Landhoofd
Een landhoofd vormt de overgang van een grondlichaam naar een brug of een viaduct.
Het landhoofd bestaat uit de volgende onderdelen: de feitelijke landhoofdbalk, vleugelwanden en stootplaten. Het landhoofd verzorgt de ondersteuning van de feitelijke brug.

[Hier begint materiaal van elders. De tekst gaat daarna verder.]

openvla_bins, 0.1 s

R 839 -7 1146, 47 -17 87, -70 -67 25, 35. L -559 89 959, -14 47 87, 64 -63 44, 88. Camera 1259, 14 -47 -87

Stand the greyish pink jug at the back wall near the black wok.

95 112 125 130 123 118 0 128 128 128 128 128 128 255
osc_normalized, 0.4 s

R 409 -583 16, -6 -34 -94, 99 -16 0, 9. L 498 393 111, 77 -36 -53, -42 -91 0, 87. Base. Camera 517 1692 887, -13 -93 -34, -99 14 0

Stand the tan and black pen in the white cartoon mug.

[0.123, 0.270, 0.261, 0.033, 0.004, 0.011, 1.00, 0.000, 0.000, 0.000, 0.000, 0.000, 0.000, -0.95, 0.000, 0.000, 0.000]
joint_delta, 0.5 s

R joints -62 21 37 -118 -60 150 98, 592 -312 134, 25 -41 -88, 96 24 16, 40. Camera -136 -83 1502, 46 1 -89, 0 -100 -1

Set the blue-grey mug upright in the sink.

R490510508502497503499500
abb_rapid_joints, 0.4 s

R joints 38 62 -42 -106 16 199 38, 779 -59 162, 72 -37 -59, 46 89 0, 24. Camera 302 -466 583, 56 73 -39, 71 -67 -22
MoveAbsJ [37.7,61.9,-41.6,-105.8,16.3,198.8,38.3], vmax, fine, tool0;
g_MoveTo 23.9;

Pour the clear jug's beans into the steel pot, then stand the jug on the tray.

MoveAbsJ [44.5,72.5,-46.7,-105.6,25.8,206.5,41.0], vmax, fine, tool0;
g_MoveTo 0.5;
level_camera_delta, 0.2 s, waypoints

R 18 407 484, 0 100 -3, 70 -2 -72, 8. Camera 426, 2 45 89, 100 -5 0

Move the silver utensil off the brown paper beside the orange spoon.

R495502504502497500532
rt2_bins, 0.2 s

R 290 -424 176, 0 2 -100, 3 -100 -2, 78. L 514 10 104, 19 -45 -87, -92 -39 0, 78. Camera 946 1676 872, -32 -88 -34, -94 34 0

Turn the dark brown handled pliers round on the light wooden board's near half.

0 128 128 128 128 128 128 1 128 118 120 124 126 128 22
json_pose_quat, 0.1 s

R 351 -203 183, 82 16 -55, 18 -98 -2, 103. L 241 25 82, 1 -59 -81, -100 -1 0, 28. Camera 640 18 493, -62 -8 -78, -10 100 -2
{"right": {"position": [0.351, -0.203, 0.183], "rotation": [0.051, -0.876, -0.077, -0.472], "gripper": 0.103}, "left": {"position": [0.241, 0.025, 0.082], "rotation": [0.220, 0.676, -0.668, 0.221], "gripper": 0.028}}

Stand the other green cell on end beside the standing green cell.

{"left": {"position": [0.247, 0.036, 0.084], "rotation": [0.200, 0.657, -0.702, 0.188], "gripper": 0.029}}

Er zijn twee verschillende typen landhoofden. Het hoog gefundeerde landhoofd en het laag gefundeerde landhoofd.
Hoog gefundeerd landhoofd
Bij een hoog gefundeerd landhoofd bevindt zich een talud voor de voorkant van het landhoofd. Hierdoor is de overspanning van de brug groter.
Laag gefundeerd landhoofd
Bij dit type landhoofd is de overspanning van de brug kleiner. Er bevindt zich geen talud voor de voorkant van het landhoofd. Wel is de gronddruk tegen de achterzijde van het landhoofd groter, waardoor er grotere zijdelingse belastingen ontstaan.
Vleugelwanden
De vleugelwanden verzorgen de aansluiting van de landhoofdbalk op het talud.
Stootplaten
De stootplaten of overgangsplaten verzorgen de overgang tussen het grondlichaam naar de landhoofdbalk. Stootplaten worden tegenwoordig vaak uitgevoerd met losse platen van een geringe breedte. Deze stootplaten worden niet onderling gekoppeld.